For worksheets, tests and more - click here.


Personal Concept Profile

This is designed to stimulate your thinking about your current relationship and how it has affected you. Use these insights and this information to create clarity about what's going on in your relationship. Use a journal to record your thoughts. The following are 42 sentences. You are to finish each sentence with an honest and spontaneous thought. Do not spend a great amount of time contemplating any one item. Your first reaction will probably be the most revealing. NOTE: Be brutally candid in all of your responses. Resist the temptation to put down a "right" answer. No one needs to see these responses but you.

1. I tend to deny ...

2. I am happiest when ...

3. Sometimes I ...

4. What makes me angry is ...

5. I wish ...

6. I hate it when ...

7. When I get angry I ...

8. I would give anything if my partner would ...

9. Sometimes ...

10. I would be more lovable if ...

11. My mother and father ...

12. If only I had ...

13. My best quality is ...

14. Sometimes at night ...

15. When I was a child ...

16. My worst trait is ...

17. My life really changed when ...

18. If my relationship ends it will be because ...

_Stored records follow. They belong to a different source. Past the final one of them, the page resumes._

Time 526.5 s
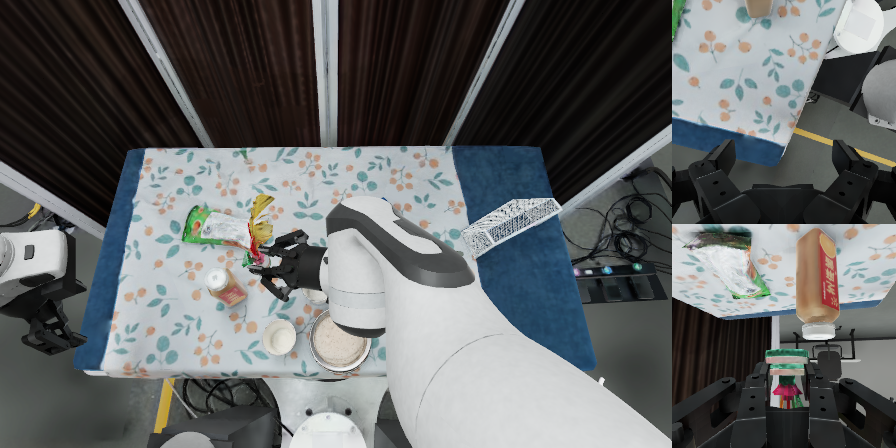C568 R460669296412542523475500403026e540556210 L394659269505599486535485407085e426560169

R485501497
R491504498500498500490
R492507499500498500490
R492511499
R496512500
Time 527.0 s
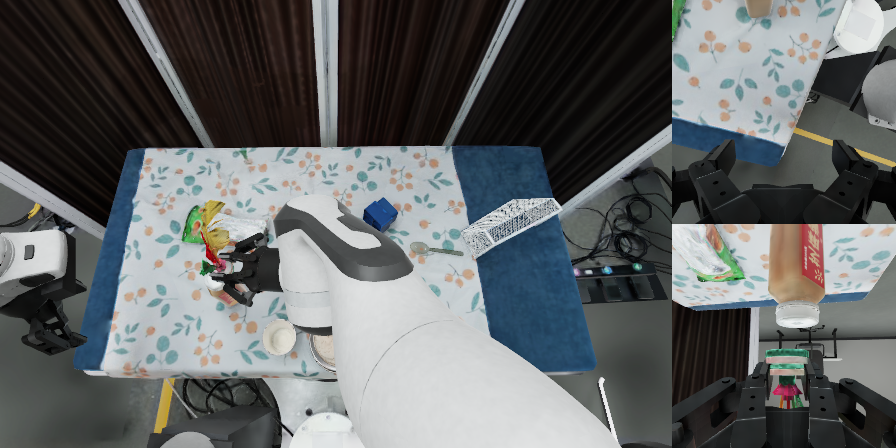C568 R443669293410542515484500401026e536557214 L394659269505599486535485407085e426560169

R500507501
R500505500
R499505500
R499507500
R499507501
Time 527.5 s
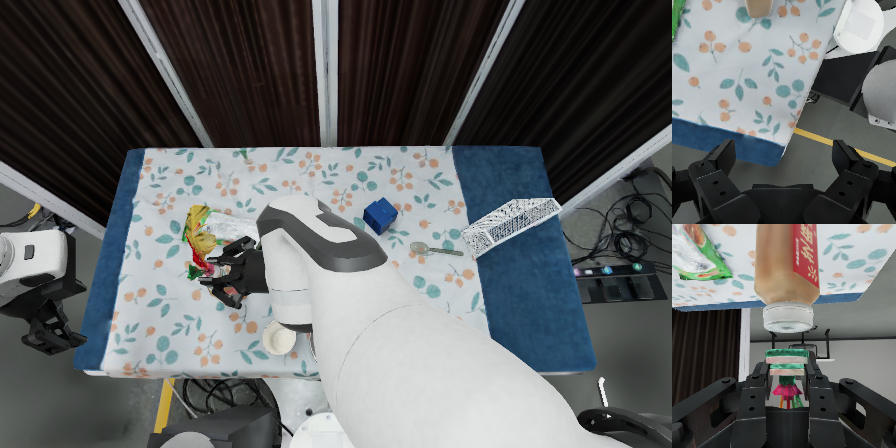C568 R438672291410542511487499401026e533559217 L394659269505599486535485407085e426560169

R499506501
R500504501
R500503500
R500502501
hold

19. My partner hates it when I ...

20. When I am alone I ...

21. My partner gets angry when ...

22. My partner's greatest fear is ...

23. It hurts me when my partner ...

24. I feel the loneliest when ...

25. I am afraid ...

26. I love ...

27. We used to laugh more because ...

28. It would be best if ...

29. Friends ...

30. I feel like a phony when ...

31. I can't forgive ...

32. Together we ...

33. What surprises me is ...

34. I believe ...

35. Other people think ...

36. Men ...

37. Women ...

38. I regret ...

39. It doesn't pay to ...

40. It helps when we ...

41. If only ...

42. We never seem to ...

Whether you realize it or not, your answers to these questions have provided you with some important revelations about your attitudes, and some equally important patterns or trends in your behavior.

Based on your 42 responses, now answer the following questions:

1. Look at your responses to items 4, 6, 7, 16, 17, 24, 25, 31.

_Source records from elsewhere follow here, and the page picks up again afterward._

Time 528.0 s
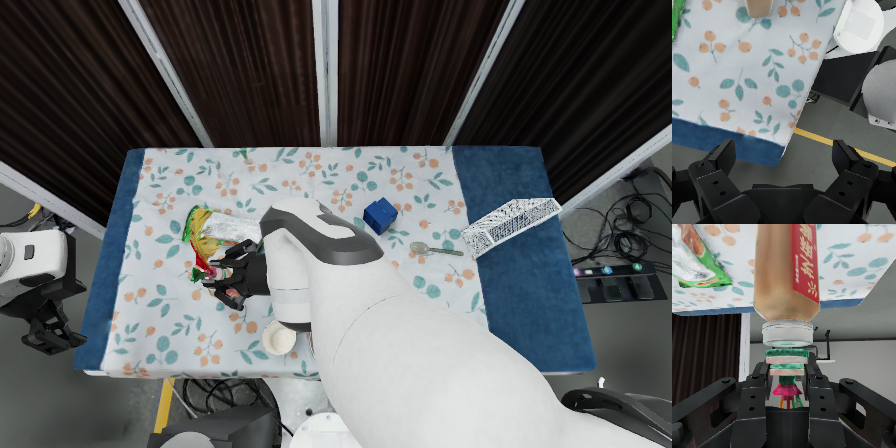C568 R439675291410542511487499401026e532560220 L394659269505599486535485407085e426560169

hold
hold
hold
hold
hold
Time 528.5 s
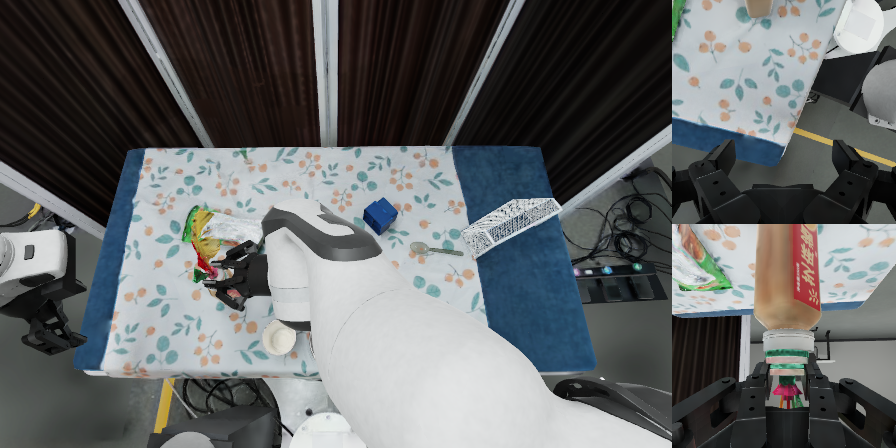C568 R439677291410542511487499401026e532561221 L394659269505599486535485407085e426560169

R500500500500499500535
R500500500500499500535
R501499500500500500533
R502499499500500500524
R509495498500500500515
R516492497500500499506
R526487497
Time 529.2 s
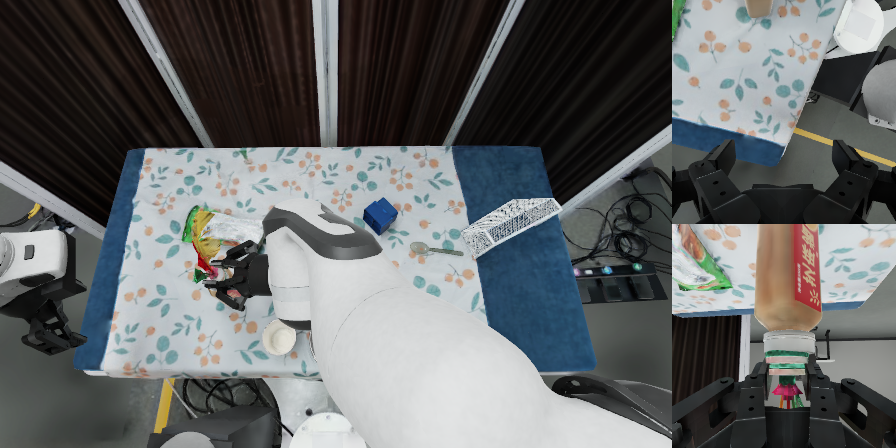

What do these answers tell you about anger in your life and your relationship? Write at least two paragraphs.

2. Look at your responses to items 1, 2, 14, 25, 27, 30. What do these answers tell you about fear in your life? Write at least two paragraphs.

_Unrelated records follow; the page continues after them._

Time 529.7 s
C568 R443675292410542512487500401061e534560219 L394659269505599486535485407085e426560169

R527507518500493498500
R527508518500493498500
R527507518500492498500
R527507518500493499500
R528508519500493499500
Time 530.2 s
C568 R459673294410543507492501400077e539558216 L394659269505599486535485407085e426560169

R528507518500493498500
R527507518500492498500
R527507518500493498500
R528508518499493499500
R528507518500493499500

3. Look at your responses to items 2, 8, 10, 14, 20, 23, 24, 42. What do these answers tell you about the loneliness in your life and relationship? Write a least two paragraphs.

4. Look at your responses to items 4, 6, 8, 11, 12, 16, 19, 31, 38, 41. What do these answers tell you about blame and forgiveness in your life and relationship? Write at least two paragraphs.

5. Look at your responses to items 2, 3, 5, 8, 12, 26, 28, 34, 41, 42. What do these answers tell you about the dreams in your life and relationship? Write at least two paragraphs.


 

Relationship Health Profile

Circle either True or False for each item.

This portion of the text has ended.